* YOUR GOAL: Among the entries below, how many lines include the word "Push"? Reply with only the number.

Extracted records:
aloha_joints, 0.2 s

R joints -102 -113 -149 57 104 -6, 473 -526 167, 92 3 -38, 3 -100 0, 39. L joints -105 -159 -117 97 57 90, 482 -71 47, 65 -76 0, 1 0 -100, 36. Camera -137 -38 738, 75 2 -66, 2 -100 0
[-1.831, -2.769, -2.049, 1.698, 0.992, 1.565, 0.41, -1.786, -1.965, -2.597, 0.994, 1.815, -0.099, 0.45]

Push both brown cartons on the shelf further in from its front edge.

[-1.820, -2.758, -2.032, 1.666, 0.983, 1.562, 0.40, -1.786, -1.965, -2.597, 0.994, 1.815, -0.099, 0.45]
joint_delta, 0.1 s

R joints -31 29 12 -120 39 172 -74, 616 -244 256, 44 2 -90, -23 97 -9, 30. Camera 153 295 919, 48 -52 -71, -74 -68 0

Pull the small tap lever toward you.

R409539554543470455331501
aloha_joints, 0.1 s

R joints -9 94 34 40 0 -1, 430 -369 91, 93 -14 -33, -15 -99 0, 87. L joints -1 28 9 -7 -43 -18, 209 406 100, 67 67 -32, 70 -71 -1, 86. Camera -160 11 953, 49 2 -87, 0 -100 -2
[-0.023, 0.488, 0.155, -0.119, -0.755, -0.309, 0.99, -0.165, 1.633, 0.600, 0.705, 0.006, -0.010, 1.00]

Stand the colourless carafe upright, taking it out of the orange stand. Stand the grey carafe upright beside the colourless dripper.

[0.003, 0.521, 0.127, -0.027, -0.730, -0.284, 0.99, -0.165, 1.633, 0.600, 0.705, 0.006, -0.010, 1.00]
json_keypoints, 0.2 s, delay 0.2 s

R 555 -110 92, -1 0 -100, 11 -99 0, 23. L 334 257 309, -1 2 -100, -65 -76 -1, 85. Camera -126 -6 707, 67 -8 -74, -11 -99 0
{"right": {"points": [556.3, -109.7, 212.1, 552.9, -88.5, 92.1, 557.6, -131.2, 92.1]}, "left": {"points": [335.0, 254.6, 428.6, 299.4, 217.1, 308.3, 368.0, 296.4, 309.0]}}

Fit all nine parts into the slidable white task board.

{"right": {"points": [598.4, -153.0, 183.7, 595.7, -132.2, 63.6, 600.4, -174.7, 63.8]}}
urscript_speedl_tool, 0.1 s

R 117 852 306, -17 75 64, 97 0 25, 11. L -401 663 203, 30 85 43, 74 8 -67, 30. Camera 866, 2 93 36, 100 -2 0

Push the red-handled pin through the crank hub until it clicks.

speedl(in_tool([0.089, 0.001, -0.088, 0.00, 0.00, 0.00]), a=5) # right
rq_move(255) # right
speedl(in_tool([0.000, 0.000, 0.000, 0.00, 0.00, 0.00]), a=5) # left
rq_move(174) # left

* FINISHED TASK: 2